The number of continuous measurement data for comparison with each other for the determination of the measurement value and the number of continuous measurement data for comparison with the target value are the measurement signals issued from the measurement means per unit time. Depending on the number of, the different measurement weights shall be set appropriately so as not to be mistaken as the measured value or the target value.

[0039]

According to the present invention, the measured value of the object to be measured can be quickly and accurately obtained and recorded, and the measured value can be used for management of the measuring operation.
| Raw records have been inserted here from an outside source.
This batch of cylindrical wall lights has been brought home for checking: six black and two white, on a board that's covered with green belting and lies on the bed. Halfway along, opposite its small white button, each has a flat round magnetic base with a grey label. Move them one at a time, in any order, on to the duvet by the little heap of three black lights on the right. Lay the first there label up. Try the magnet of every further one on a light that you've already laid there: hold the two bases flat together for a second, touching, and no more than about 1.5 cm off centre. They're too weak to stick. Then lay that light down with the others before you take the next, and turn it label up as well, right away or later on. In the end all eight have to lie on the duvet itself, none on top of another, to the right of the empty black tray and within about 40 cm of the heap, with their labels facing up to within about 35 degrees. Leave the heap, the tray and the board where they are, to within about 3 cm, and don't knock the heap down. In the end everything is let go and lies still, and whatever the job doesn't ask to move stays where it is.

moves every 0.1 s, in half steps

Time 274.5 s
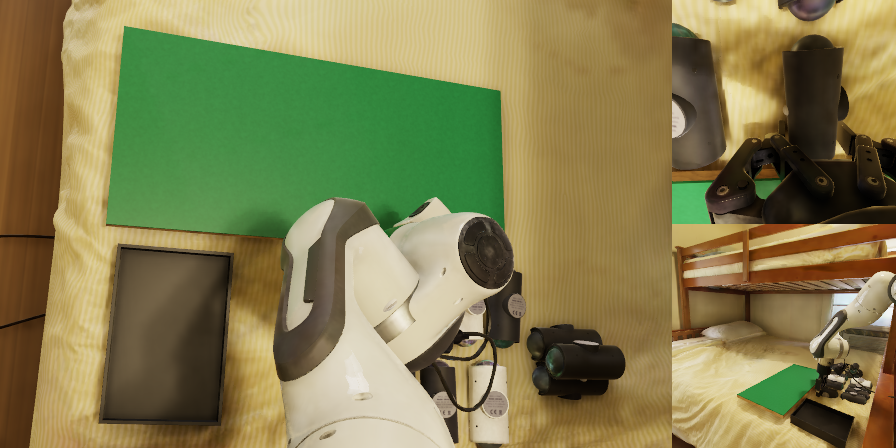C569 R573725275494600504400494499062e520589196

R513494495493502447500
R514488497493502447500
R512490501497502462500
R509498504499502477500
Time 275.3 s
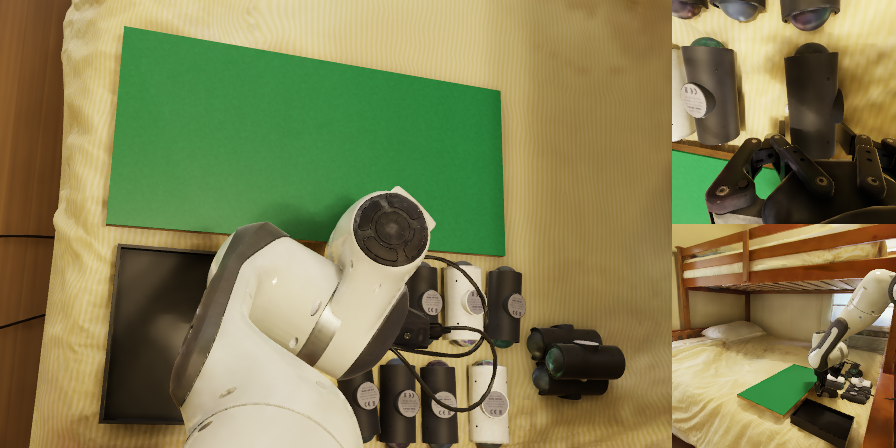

Furthermore, by issuing a signal that causes the operator to perceive that the measured weight has reached the target value, it is possible to improve the weighing accuracy and speed up the weighing operation.

[Brief description of drawings]

FIG. 1 is a flowchart of a weighing method according to an embodiment of the present invention.

FIG. 2 is a structural explanatory view of a weighing device according to an embodiment of the present invention.

FIG. 3 is a diagram showing a relationship between measured weight and time when weighing is performed according to an embodiment of the present invention.

FIG. 4 is a diagram showing a recording example according to an embodiment of the present invention.

FIG. 5 is a flowchart of a weighing method according to another embodiment of the present invention.

[Explanation of symbols]

 1a Weighing sensor 2 Microcomputer 2a Central processing unit 2b Storage device 5 External storage device 6 Printer

Claims (4)

[Claims] 1. A weighing means for measuring a weight of an object to be weighed and emitting a measurement signal at a constant time interval, and a determining means for determining whether or not the measured weight measured by the weighing means is a predetermined value or more. A storage means for storing measured weights equal to or more than a certain value, a comparing means for sequentially comparing a certain number of measured weights with one another stored later, and a case where the certain number of measured weights are all equal to each other And a recording means for recording the measured weight as a measured value. 2. A comparing means for comparing a continuous fixed number of measured weights with a predetermined target value in order from the one stored first, and when the fixed number of measured weights are all equal to the target value, The weighing device according to claim 1, further comprising: a notification unit that emits a perceptible signal. 3. The measured weight of the object to be weighed is changed while being measured, and the measured weight of a certain value or more is stored, and after the measured weight becomes a certain value or less, a continuous fixed number of measured weights is stored later. A weighing method characterized in that the measured weights are compared with each other in order and the measured weights are recorded as measured values when all of the measured weights are equal to each other. 4. During measurement of the weight of an object to be weighed, a continuous fixed number of measured weights is compared with a predetermined target value in order from the one stored in advance, and all the fixed number of measured weights are compared. The method according to claim 3, characterized in that it emits a perceptible signal if it is equal to the target value.